Lockdown impact: City strictly follows norms, suburbs on routine mode

With stricter restrictions coming into force, the island city wore a deserted look on Friday. The streets remained empty, with fewer vehicles plying most of them were either BEST buses or taxis.

Popular commercial areas like Marine Drive, Fort, Hindmata junction, Mahalaxmi, Worli and Bandra Kurla Complex (BKC) remained completely empty right from Friday morning. Residents living in these areas have said that the high fatality rate in the ongoing second wave have instilled fear amongst Mumbaikars, for which people have voluntarily locked themselves up weeks before the restrictions were imposed.

Those living at the affluent neighbourhoods of Malabar Hills, Walkeshwar and Grant Road, said that locals have been following protocols strictly since April 15.

"After state government announced curbs last week, we started to curbs in our daily movement," said Ratish Deshmukh, a resident of Grant Road.

"Our ward has the highest number of cases and more than 70 percent of the population is senior citizens, we are strictly restricting the entry and exit of people in the buildings," said Deepen Yash, a Worli resident.

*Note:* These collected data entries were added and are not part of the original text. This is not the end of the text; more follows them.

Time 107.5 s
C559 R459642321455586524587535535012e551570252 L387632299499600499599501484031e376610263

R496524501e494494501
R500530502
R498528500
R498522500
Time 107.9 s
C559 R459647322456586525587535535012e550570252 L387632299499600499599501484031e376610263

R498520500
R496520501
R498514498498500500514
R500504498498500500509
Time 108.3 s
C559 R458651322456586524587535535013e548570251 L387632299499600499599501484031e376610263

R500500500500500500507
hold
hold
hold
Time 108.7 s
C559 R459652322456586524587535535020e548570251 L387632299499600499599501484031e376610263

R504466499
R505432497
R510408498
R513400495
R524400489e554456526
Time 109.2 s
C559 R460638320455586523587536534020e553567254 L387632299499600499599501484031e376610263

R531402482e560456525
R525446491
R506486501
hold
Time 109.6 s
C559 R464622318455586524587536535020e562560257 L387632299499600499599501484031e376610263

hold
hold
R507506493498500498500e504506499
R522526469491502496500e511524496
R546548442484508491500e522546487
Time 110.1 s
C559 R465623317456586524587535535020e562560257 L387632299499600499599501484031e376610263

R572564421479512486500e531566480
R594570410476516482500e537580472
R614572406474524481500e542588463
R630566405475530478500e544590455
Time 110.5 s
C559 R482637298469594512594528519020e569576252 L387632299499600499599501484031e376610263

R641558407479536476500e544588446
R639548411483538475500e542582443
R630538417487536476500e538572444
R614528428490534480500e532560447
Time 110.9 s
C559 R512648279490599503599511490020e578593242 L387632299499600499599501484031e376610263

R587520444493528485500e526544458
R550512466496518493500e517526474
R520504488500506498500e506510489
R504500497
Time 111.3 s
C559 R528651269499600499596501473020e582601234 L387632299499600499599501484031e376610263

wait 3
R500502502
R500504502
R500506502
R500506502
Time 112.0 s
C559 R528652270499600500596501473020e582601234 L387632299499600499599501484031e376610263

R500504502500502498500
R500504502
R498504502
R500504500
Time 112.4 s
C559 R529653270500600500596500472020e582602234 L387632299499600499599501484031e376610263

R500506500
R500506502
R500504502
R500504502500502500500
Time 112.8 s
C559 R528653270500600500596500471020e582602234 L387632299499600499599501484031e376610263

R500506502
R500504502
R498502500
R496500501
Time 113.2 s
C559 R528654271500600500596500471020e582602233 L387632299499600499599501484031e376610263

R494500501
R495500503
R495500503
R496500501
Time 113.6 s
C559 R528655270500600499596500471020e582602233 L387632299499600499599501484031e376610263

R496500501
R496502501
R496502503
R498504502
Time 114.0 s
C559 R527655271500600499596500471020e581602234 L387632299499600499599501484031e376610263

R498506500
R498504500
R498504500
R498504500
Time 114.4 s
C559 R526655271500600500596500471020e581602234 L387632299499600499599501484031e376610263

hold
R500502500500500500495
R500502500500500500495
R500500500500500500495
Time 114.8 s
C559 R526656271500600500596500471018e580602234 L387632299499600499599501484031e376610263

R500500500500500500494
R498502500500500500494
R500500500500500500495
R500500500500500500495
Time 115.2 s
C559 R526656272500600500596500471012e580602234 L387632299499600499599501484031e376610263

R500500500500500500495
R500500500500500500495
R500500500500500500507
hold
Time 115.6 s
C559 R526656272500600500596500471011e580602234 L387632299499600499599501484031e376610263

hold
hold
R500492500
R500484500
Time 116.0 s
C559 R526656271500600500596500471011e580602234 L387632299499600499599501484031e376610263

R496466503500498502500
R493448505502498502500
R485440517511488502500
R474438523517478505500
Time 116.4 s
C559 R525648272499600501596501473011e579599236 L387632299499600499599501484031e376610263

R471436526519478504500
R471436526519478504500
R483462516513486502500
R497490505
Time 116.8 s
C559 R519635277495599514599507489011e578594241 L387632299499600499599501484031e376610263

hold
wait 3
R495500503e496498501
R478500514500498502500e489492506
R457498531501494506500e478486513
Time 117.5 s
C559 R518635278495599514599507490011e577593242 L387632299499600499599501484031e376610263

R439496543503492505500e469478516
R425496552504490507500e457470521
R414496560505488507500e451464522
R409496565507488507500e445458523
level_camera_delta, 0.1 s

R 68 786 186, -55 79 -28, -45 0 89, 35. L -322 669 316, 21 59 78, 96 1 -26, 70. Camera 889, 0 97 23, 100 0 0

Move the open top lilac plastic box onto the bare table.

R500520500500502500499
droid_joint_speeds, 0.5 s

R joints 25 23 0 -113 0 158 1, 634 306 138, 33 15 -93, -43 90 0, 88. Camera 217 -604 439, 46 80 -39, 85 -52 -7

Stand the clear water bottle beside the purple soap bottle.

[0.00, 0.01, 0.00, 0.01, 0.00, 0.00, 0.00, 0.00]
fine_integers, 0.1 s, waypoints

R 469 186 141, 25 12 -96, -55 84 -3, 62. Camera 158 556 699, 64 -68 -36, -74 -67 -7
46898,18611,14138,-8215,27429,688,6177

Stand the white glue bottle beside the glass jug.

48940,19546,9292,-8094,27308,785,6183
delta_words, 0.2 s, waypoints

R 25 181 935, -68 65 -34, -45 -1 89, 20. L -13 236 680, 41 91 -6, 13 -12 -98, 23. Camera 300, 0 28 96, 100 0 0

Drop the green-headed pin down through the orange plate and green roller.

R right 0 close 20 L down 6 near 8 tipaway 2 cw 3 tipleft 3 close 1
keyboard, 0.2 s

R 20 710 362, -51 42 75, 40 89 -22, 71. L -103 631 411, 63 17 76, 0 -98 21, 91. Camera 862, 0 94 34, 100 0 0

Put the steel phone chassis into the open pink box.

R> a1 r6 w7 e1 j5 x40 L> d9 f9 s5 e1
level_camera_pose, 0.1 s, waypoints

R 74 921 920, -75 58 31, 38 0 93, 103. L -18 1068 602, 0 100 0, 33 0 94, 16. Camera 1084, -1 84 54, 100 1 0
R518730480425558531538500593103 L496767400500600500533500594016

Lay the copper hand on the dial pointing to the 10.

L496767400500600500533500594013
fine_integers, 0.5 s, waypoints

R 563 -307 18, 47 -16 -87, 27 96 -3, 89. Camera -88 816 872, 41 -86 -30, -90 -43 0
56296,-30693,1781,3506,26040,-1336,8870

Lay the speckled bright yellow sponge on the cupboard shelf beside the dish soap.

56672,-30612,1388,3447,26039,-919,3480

In market areas like Dadar and Lalbaugh, heavy crowd was seen during the morning hours. However civic officials said in the later part of the day, the crowd dispersed after police intervention.

"Most of the people came to the markets to stock up necessities, many of them were under the impression that shops will be shut if the lockdown intensifying," said a civic official.

"Many daily wage workers and vendors had come to the Dadar flower market during the morning to buy or sell products in whole sale, however we had controlled the situation on first day and will implement more staffers from tomorrow," said another official.

Meanwhile, the scenario in the suburban belt of the city was completely opposite to what it was in the island city. In areas like Andheri, Kandivli, Goregaon and Malad, business commenced like any other day.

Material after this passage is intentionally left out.